A very dumb proposal: no caching, resize on the fly, the gpu has many gigabits of resizing performance for as long as JPEG is involved. One GPU works in decoding with VDPAU, one in encoding with CUDA.
That knocked down any google app engine based "elastic" service on economic basis, but the catch is that you have to send that GPU resizer to every colo. That did not work out as with google app engine you were getting access for google's POP network for almost free, and they were already paying for gigantic amount of CDN traffic.
----
When I worked as sub-subcontractor for the Alibaba's RDMA wired DC project, there was one demo by another team where they got DSP devs involved and they got a 10GB/s JPEG transcoders for under 100W. I think, most of power budget was going to the FPGA that was linking it all with the NIC :/
An expensive toy, but it again demonstrated to me just how powerful is the "lockdown" power of all those "cloud" companies. You can not buy anything like this on the open market.
Imagine what it could've been if they offered something more cash worthy over the RDMA there.
I said long ago that the killed product during the Bitcoin boom was not the mining itself, but leasing and renting the rigs. Your capital costs get covered near instantly, and you can cash out the next week. I believe that all that "cloud" thing will eventually follow this path.

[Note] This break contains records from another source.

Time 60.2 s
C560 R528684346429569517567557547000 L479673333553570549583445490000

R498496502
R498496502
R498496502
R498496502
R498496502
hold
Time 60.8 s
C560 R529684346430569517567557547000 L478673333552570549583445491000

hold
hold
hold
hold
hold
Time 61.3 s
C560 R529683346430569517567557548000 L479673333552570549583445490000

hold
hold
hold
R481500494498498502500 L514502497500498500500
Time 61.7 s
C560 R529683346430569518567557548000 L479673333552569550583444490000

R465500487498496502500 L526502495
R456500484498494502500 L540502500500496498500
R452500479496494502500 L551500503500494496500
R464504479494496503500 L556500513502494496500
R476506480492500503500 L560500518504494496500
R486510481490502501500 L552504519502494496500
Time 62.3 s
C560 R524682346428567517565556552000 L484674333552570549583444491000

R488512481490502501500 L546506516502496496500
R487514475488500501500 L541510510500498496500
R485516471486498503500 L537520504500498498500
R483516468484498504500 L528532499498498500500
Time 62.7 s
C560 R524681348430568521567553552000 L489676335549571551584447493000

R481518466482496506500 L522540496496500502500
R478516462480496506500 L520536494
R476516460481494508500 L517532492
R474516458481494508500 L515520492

Six t2.large instances sounds pretty efficient. For high volume image resizing on mobile devices we have access to GPU libraries. I wonder if something CUDA or openCL powered would help increase efficiency in a cloud based service.
A trick I've seen used at least one large site (feedly) use is piggybacking off Google's image serving infrastructure. Their ggpht/googleusercontent system gives you access to an image manipulation platform with more features than many open-source solutions (width, height, blur, rotate, frame, invert, etc). The only legitimate way to use it is through an application on their appengine platform, and I'm not sure why they don't offer it as part of the google cloud suite. Feedly seems to take the url in their appengine instance (seemingly dedicated solely to this, and redirects to a google URL which can then use the image manipulation features. Does anyone else here do something similar?

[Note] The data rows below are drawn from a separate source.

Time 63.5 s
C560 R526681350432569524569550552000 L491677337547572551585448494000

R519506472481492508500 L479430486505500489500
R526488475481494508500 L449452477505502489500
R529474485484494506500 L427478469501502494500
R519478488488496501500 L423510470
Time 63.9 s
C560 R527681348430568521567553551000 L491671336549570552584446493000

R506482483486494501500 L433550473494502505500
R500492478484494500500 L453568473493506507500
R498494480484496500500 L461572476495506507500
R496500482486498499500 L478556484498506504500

Edit: forgot to mention, the appengine documentation is very limited, and only mentions the ability for width/height resizing. Searching stackoverflow and other sites, however, reveals many other available modifiers
Edit 2: Also to mention is that the (ab)use of this service is quite popular with illegal sites. Who doesn't love offloading your image bandwidth to google's image proxies?

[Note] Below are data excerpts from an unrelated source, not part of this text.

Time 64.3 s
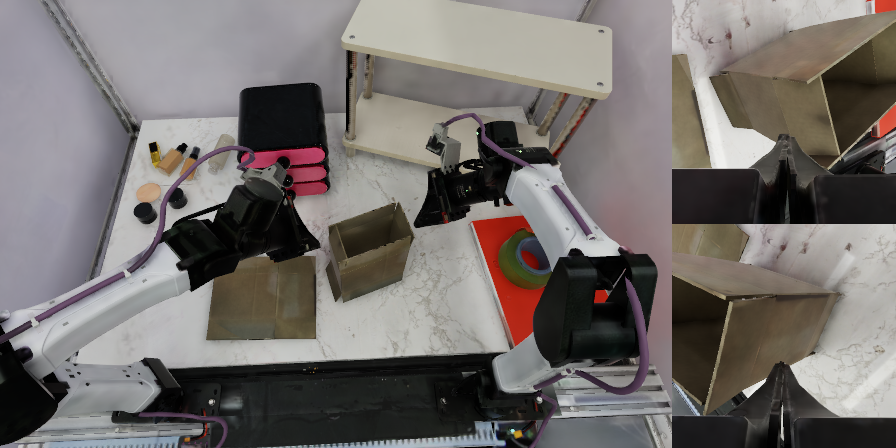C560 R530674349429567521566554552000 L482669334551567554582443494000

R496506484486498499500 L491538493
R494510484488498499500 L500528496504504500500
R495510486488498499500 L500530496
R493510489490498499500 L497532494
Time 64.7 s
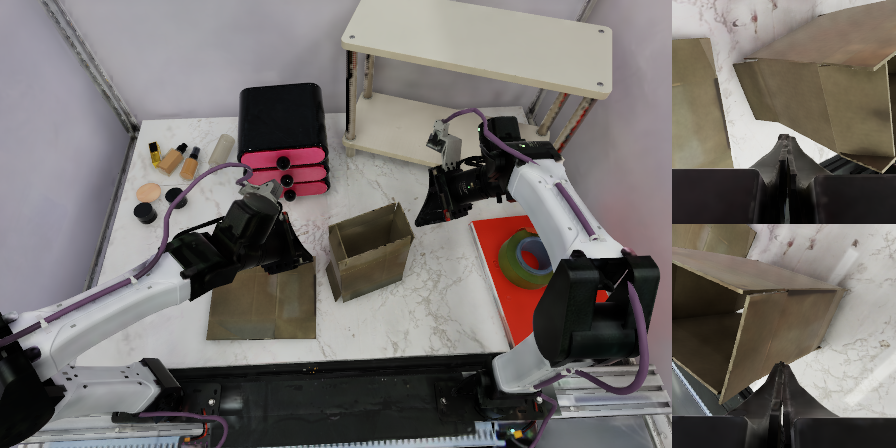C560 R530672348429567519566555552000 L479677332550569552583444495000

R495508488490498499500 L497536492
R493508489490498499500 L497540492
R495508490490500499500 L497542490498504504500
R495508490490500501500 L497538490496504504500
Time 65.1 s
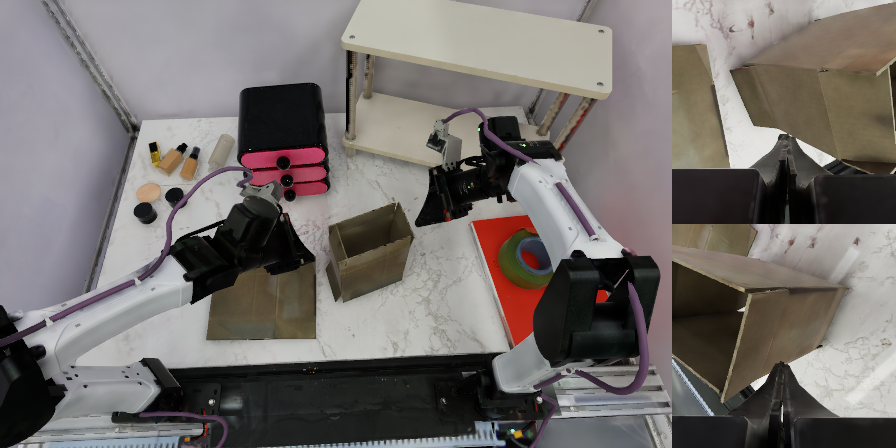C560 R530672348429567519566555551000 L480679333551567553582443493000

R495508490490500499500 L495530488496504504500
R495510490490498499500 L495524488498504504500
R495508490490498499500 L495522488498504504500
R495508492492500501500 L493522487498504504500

More interestingly, the github repo is just a wonderful example of a fully built application using modern techniques in a microservices architecture: https://github.com/DMarby/picsum-photos
It's so hard to always find how all the pieces fit together and this repo has it all. Really impressive.
Is it really a microservice architecture? It looks like it is a web application with a frontend, backend api and normal modules/packages for the functionality?
Well let's limit the possibilities to any image between 1x1 and 1920x1080.
Calculating the number of possible images is simple enough. It's just 1920*1080, or 2073600 images.
Now what's the average size of each image? Well the average of each dimension is half of the full size, so the average area should be 1/4th to of a 1920x1080 image, or 518400 pixels per image.
So in total, we need to save 1074954240000 pixels. Now how many bytes does each pixel take to store? I really don't know. You can save them as 8bit RGB PNG images and assume each pixel will use 24 bytes. You'd add some for headers, and remove some to account for compression, but let's ignore that for now. Maybe someone else can chime in. But for now we need to store 25798901760000 bytes, or about 23TB.
It's also possible to have the same base image that you cut a portion out of, so you wouldn't need to store an original image for each possibility, just cache results of cropping as needed.
I'll bet that most image requests will be within certain parameters. 2^x by 2^y. So you could probably pre-cache most real-world image sizes, and leave dynamic generation for 1-offs.
AND you could try to figure out how to do that beforehand, but some LRU-type cache solves the problem without any prior knowledge of what those sizes are.
What's the point? You'll create dimensions never used by users (CPU sensitive), you'll store files not used by users (storage), you'll miss some configurations for sure. They're creating files once and store them in a cache (CDN and local cache). Basically, they are doing something similar to your suggestion minus creating unnecessary files.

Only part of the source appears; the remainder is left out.